Et maintenant, nanti d'une retraite en or qui dépasse largement les émoluments du travailleur moyen qui, lui, continue à trimer chaque jour (et qui n'a pas le temps de passer toutes ses journées devant son écran cathodique à écraser au quart de tour toute velléité de dignité au sein de la nation québécoise), vous continuez à vivre aux dépens de la société qui vous a fait vivre. N'appelle-t-on pas ce type d'individu un parasite ? Non pas qu'un « retraité » ne mérite pas pension. Quel qu'il soit. Mais entre nous, doit-on au surplus payer un homme pour « services rendus » à l'endoctrinement, au travestissement du réel comme seconde nature et au travail idéologique dans ce qu'il peut exprimer de plus primaire ?
Il me semble qu'il y a des limites à récompenser la bêtise. Non ?
Mais ça ne vous est pas encore suffisant, cette vie de parvenu aux frais de la princesse québécoise.

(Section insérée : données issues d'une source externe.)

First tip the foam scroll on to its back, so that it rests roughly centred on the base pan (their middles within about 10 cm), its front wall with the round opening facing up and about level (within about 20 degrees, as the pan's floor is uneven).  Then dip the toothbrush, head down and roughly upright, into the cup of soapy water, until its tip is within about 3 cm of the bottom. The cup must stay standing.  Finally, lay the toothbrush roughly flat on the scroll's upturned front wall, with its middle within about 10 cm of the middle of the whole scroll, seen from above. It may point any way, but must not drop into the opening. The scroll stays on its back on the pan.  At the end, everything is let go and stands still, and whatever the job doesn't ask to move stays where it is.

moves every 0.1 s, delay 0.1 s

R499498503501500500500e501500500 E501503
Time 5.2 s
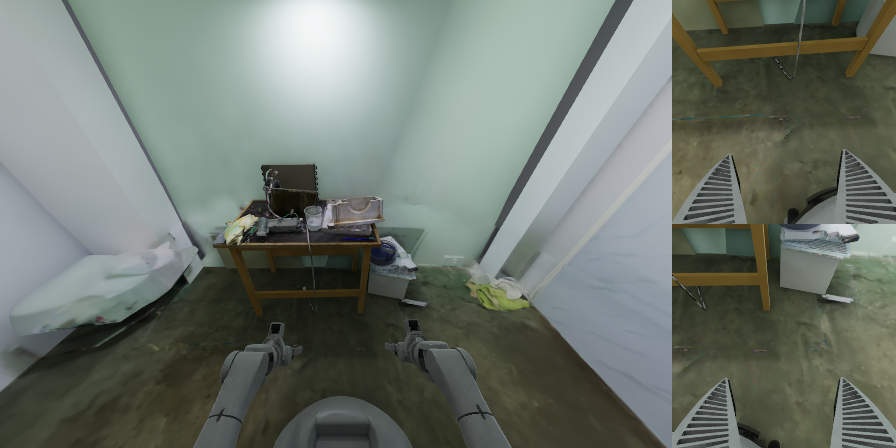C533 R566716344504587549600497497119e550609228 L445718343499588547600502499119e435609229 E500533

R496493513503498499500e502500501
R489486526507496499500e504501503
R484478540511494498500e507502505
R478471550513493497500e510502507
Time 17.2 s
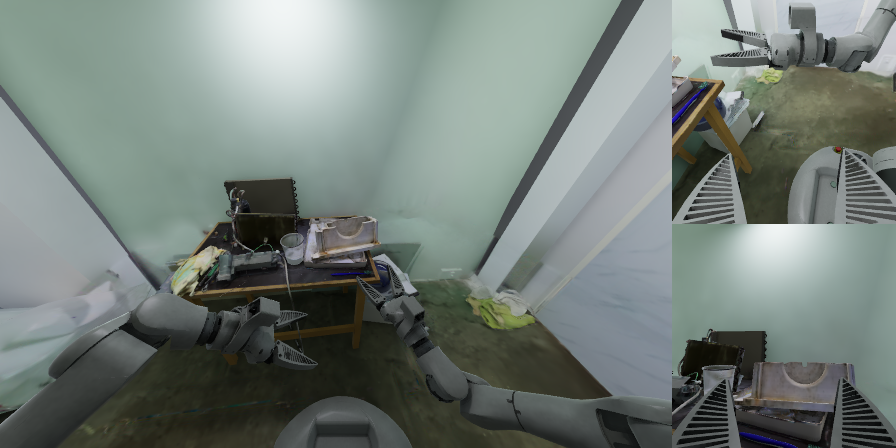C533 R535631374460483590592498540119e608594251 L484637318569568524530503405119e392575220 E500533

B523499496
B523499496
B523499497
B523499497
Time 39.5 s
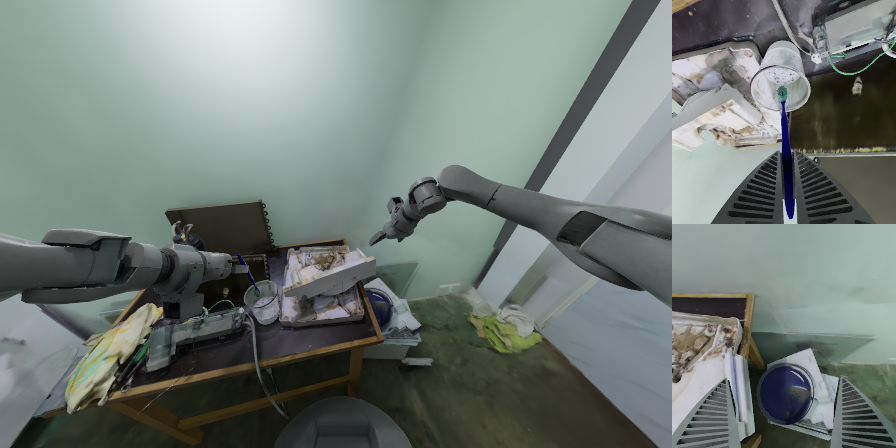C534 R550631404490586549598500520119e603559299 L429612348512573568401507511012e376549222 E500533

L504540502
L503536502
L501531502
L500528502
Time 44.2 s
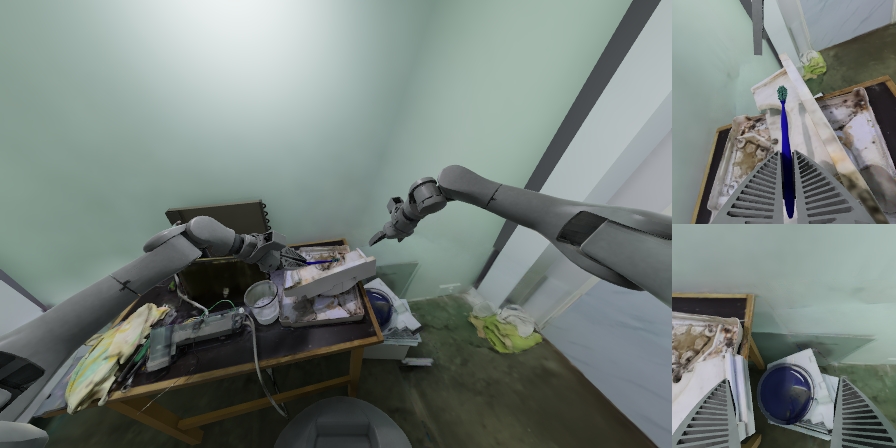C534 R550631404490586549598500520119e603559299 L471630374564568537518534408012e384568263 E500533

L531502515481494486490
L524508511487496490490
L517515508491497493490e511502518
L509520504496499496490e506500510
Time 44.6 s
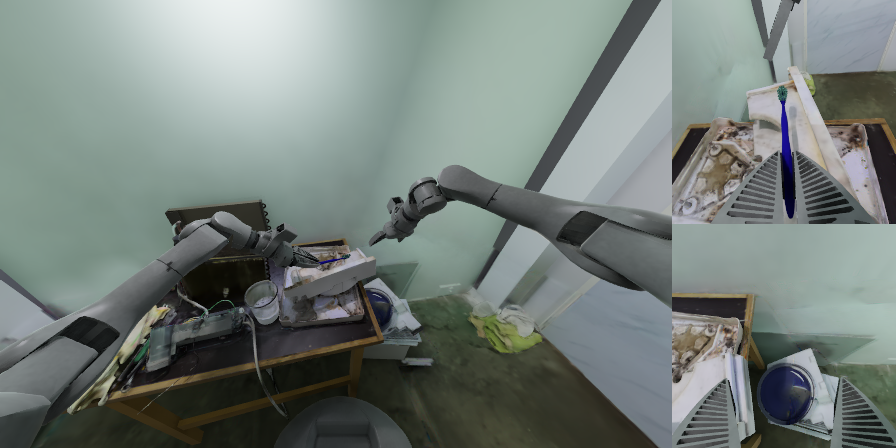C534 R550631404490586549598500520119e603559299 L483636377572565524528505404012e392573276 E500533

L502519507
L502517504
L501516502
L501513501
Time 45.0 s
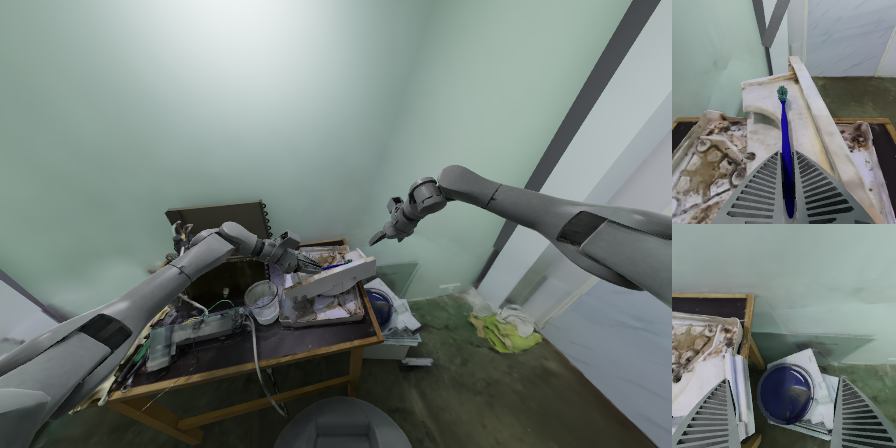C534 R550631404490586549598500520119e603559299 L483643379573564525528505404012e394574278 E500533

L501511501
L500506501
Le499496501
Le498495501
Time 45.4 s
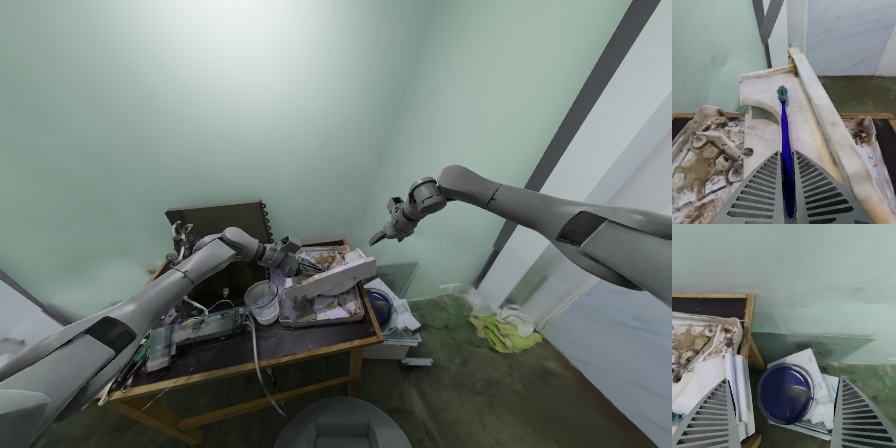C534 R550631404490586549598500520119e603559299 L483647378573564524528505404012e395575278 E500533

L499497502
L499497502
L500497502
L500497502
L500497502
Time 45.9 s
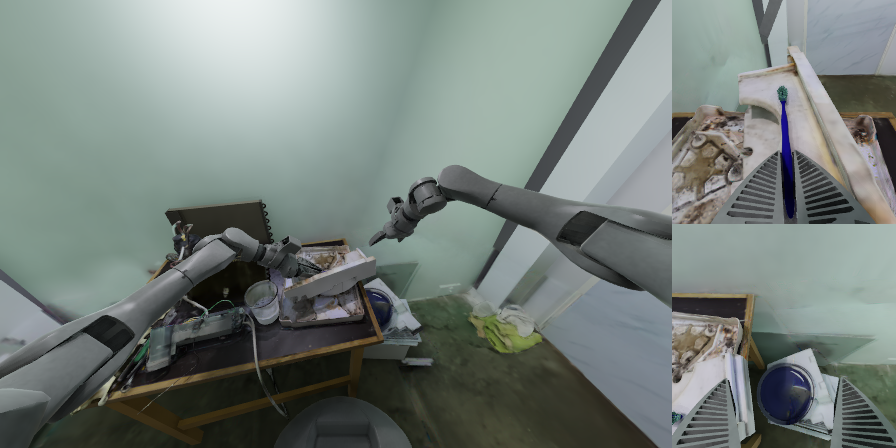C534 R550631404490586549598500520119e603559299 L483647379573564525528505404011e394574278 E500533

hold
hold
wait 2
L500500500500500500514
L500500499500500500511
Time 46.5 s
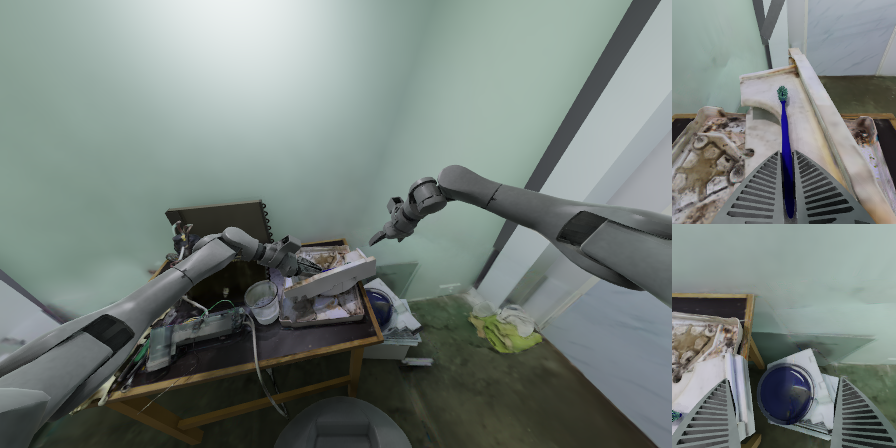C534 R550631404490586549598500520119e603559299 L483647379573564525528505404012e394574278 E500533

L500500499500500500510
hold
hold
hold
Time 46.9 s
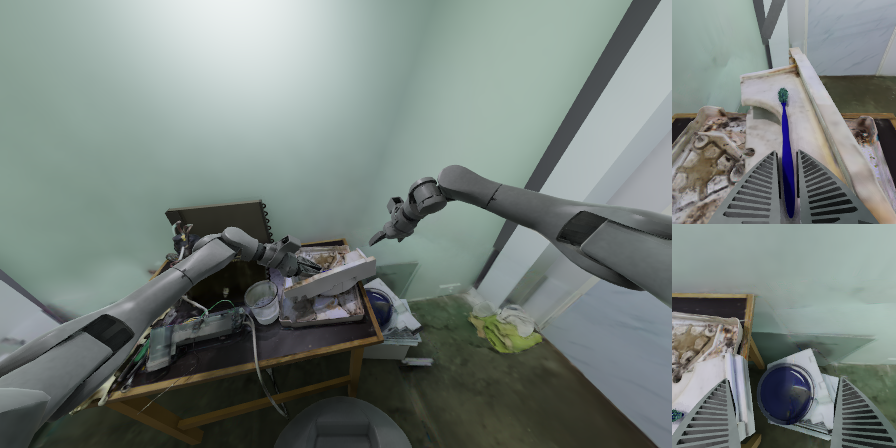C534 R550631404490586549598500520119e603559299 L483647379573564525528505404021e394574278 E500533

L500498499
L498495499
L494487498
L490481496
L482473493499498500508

Il vous faut aussi, encore et encore, tel un enfant de trois ans qui ne maîtrise pas les codes de la propreté, en mettre partout. Sans jamais désarmer.
Il faut bien admettre que la dame qui vous a qualifié de « pisse-vinaigre » il y a quelques mois, dans un texte qui ne manque pas de justesse (http://www.ledevoir.com/2007/09/28/commentaires/0709280903511.html), elle est tombée parfaitement dans le mille.
Je veux dire : en plein centre de l'un des trois zéro du nombre. Car il faut bien le dire, Maître, vous en valez trois à vous tout seul.